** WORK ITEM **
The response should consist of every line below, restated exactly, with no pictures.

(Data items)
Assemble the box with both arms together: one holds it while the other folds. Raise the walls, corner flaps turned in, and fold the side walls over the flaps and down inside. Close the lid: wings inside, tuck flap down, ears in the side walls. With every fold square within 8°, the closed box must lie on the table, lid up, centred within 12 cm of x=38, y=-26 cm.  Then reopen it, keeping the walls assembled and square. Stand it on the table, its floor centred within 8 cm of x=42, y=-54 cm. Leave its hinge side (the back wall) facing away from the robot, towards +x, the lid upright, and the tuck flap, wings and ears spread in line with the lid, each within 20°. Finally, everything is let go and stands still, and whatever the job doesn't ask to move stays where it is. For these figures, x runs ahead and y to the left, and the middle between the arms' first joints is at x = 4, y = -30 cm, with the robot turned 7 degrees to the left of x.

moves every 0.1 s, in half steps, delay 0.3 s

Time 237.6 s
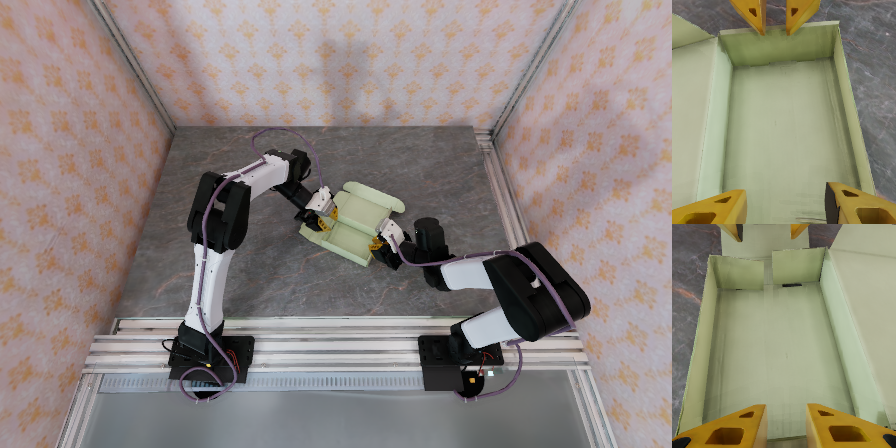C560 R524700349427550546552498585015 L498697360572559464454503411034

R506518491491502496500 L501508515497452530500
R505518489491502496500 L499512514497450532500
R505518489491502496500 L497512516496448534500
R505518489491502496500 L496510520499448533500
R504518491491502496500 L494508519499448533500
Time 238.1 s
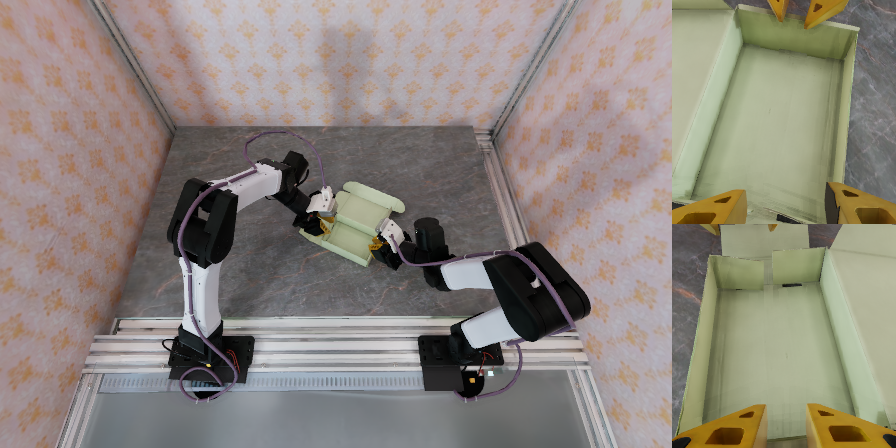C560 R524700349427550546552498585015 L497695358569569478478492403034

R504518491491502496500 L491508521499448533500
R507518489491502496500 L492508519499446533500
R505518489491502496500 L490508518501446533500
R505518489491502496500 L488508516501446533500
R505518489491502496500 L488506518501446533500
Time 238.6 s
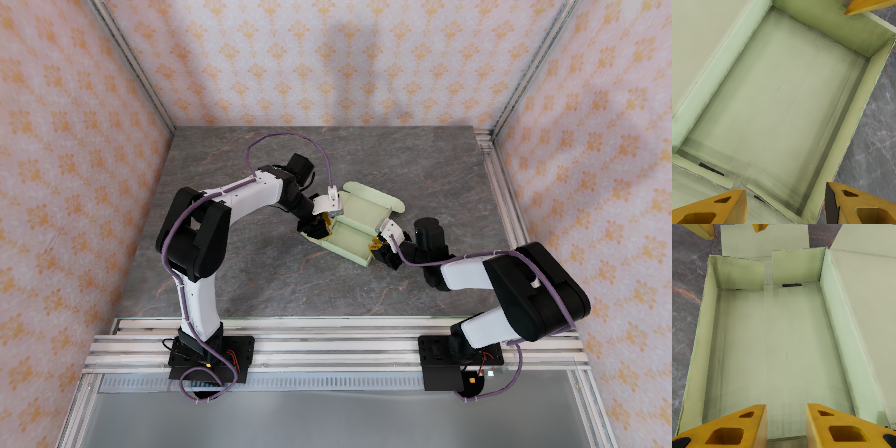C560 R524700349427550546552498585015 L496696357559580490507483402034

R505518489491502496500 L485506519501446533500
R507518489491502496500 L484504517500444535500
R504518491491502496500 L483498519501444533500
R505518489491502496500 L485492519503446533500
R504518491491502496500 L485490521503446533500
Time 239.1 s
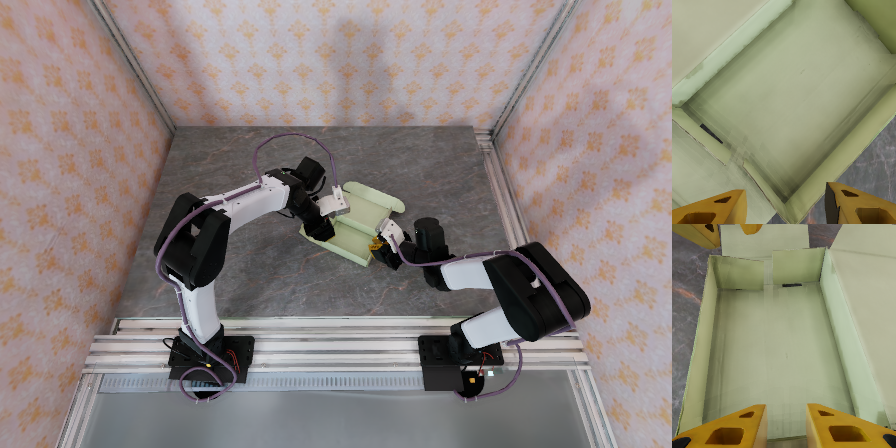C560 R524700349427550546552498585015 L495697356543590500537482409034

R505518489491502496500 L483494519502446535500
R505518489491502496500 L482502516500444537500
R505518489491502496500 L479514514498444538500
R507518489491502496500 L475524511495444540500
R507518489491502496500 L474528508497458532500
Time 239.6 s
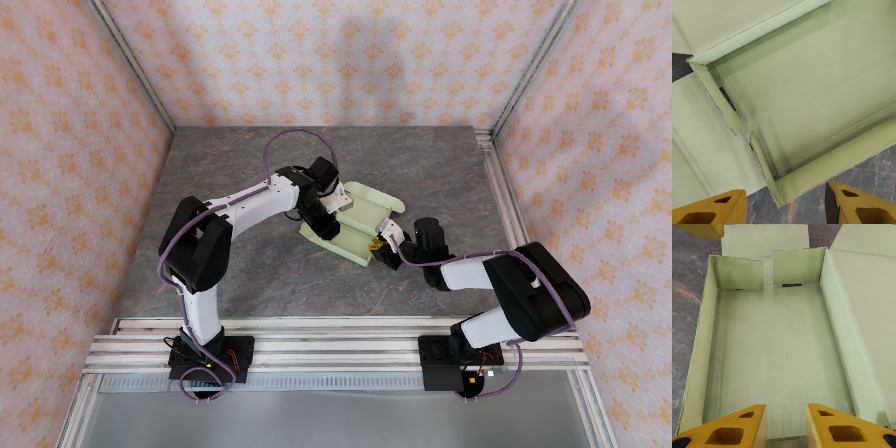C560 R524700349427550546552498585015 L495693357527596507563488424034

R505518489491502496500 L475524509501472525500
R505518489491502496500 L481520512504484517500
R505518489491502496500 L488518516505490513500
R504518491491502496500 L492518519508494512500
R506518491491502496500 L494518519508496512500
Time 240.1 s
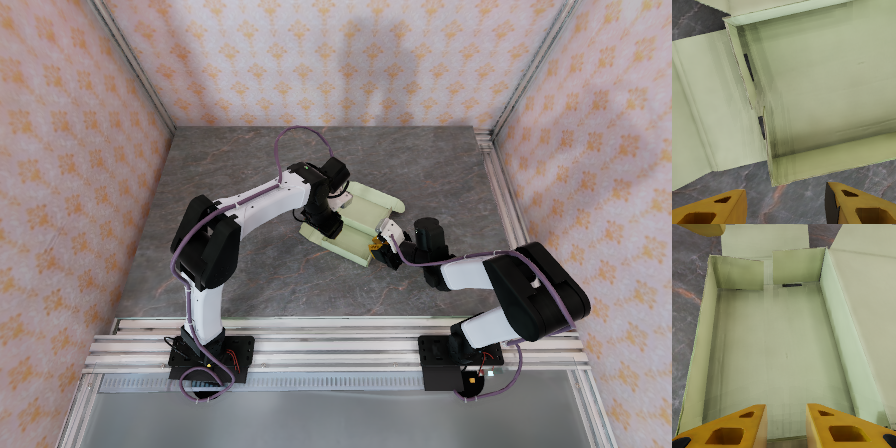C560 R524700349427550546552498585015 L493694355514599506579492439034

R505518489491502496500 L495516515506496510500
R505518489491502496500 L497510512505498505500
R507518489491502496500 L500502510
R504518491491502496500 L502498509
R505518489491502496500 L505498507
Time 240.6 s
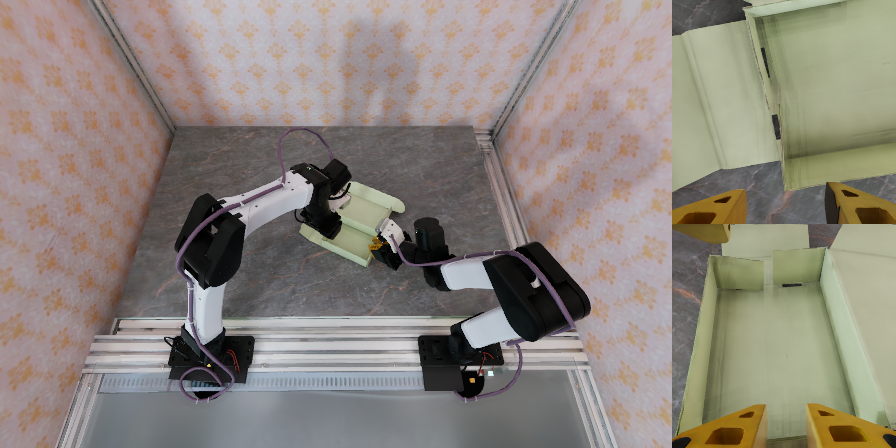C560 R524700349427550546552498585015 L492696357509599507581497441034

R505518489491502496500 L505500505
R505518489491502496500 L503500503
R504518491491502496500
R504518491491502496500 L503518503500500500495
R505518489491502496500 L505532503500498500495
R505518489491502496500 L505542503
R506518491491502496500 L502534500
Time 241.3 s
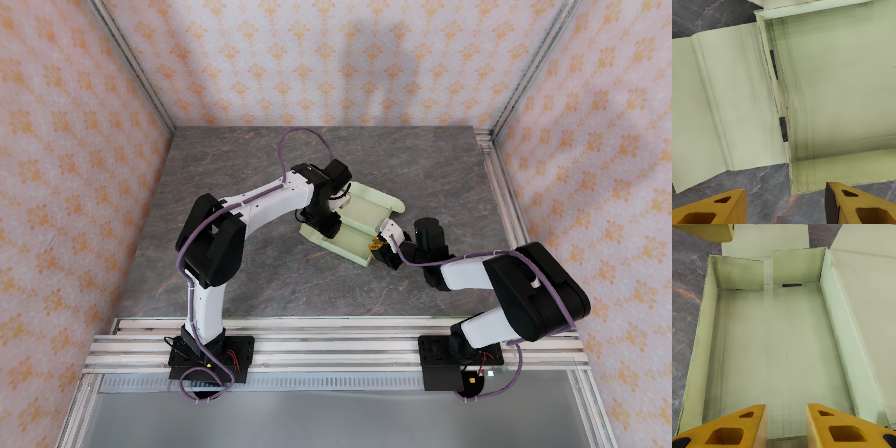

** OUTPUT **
Assemble the box with both arms together: one holds it while the other folds. Raise the walls, corner flaps turned in, and fold the side walls over the flaps and down inside. Close the lid: wings inside, tuck flap down, ears in the side walls. With every fold square within 8°, the closed box must lie on the table, lid up, centred within 12 cm of x=38, y=-26 cm.  Then reopen it, keeping the walls assembled and square. Stand it on the table, its floor centred within 8 cm of x=42, y=-54 cm. Leave its hinge side (the back wall) facing away from the robot, towards +x, the lid upright, and the tuck flap, wings and ears spread in line with the lid, each within 20°. Finally, everything is let go and stands still, and whatever the job doesn't ask to move stays where it is. For these figures, x runs ahead and y to the left, and the middle between the arms' first joints is at x = 4, y = -30 cm, with the robot turned 7 degrees to the left of x.

moves every 0.1 s, in half steps, delay 0.3 s

Time 237.6 s
C560 R524700349427550546552498585015 L498697360572559464454503411034

R506518491491502496500 L501508515497452530500
R505518489491502496500 L499512514497450532500
R505518489491502496500 L497512516496448534500
R505518489491502496500 L496510520499448533500
R504518491491502496500 L494508519499448533500
Time 238.1 s
C560 R524700349427550546552498585015 L497695358569569478478492403034

R504518491491502496500 L491508521499448533500
R507518489491502496500 L492508519499446533500
R505518489491502496500 L490508518501446533500
R505518489491502496500 L488508516501446533500
R505518489491502496500 L488506518501446533500
Time 238.6 s
C560 R524700349427550546552498585015 L496696357559580490507483402034

R505518489491502496500 L485506519501446533500
R507518489491502496500 L484504517500444535500
R504518491491502496500 L483498519501444533500
R505518489491502496500 L485492519503446533500
R504518491491502496500 L485490521503446533500
Time 239.1 s
C560 R524700349427550546552498585015 L495697356543590500537482409034

R505518489491502496500 L483494519502446535500
R505518489491502496500 L482502516500444537500
R505518489491502496500 L479514514498444538500
R507518489491502496500 L475524511495444540500
R507518489491502496500 L474528508497458532500
Time 239.6 s
C560 R524700349427550546552498585015 L495693357527596507563488424034

R505518489491502496500 L475524509501472525500
R505518489491502496500 L481520512504484517500
R505518489491502496500 L488518516505490513500
R504518491491502496500 L492518519508494512500
R506518491491502496500 L494518519508496512500
Time 240.1 s
C560 R524700349427550546552498585015 L493694355514599506579492439034

R505518489491502496500 L495516515506496510500
R505518489491502496500 L497510512505498505500
R507518489491502496500 L500502510
R504518491491502496500 L502498509
R505518489491502496500 L505498507
Time 240.6 s
C560 R524700349427550546552498585015 L492696357509599507581497441034

R505518489491502496500 L505500505
R505518489491502496500 L503500503
R504518491491502496500
R504518491491502496500 L503518503500500500495
R505518489491502496500 L505532503500498500495
R505518489491502496500 L505542503
R506518491491502496500 L502534500
Time 241.3 s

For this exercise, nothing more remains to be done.